Dear first-year you: I know you’re tired. I know your shoulders are tight and you can’t remember the last time you ate a meal sitting down. A few things, with love.
You are not behind. The center down the street that looks like it has everything figured out — it doesn’t. Every center you admire is held together by quiet daily systems and one or two people running on the fumes you’re running on. The visible polish is the smallest part of the operation.
What Providers Are Really Managing
Stop apologizing for your rate. The amount you’re charging is barely covering food, supplies, payroll, and the building. You are not ‘too expensive.’ You are barely sustainable. Build your rate to reflect what real care costs and let go of the families who didn’t want to pay for it. The ones who stay will be the ones you want.

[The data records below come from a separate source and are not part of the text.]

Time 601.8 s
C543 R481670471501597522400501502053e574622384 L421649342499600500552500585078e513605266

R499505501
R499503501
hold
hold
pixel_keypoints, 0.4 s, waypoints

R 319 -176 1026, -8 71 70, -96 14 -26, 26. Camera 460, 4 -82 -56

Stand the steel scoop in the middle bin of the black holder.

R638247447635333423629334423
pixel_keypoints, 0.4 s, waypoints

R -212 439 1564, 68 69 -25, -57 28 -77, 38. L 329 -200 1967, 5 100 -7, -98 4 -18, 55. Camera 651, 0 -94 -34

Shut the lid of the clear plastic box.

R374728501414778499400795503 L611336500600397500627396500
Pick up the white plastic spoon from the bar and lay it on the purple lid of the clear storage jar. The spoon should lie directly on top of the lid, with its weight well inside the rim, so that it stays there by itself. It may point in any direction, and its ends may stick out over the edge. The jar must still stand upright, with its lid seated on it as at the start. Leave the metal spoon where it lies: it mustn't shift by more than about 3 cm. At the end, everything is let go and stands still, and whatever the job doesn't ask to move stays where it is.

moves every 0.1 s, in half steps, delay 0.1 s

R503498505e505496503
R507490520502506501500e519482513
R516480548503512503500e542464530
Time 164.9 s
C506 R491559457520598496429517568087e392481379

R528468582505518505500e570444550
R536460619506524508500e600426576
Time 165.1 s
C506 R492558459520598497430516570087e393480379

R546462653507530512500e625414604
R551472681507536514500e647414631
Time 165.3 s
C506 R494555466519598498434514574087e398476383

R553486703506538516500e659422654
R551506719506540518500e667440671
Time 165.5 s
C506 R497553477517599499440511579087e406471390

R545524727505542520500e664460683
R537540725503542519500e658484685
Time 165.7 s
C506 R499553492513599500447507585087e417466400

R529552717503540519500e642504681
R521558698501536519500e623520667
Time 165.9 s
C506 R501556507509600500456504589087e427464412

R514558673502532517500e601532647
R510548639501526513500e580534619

Hire slower than you think. The first warm body you take in a panic will cost you four months of repair work. Pay for the temp coverage. Take the extra week. Find the person who actually wants this work.
Build the systems in week one. You think you’ll fix the paperwork later. You won’t. Build the staff file, the child file, the daily log, the renewal calendar before you open. The version of you in October will weep with gratitude.
Talk to other providers. Find two or three. Take them to coffee. Ask everything. They will save you years of mistakes. The community is generous if you ask.
What Helps the Day Run Better
Pay yourself. Even a small amount. Real money, out of the business account, into your personal one, on a regular schedule. If you don’t, the business will absorb every dollar you earn and you’ll burn out before year three.
Be honest with parents about everything you can be honest about. The hard conversations, the policy changes, the moments where you weren’t perfect. Honest relationships outlast everything else.
Take Sundays. Not for paperwork. For your life. Whatever the version of Sunday looks like for you — pancakes, a walk, your kids, your partner, a long phone call with your mom — protect it. The center will not collapse if you take one day a week off. It will collapse if you don’t.
And remember: you started this because you believe early childhood matters. Don’t lose that under the paperwork. The kids are why you’re doing this. The systems are how you keep doing this.
Love, future you.
Why This Matters
The strongest programs usually come back to the same foundation: clear systems, safe routines, and strong relationships. California Child Care Licensing provides the oversight framework for licensed care, while NAEYC’s family engagement principles reinforce the value of consistent relationships with families.
Final Thoughts
When the system is clear, the work becomes lighter, the team feels steadier, and families feel the difference.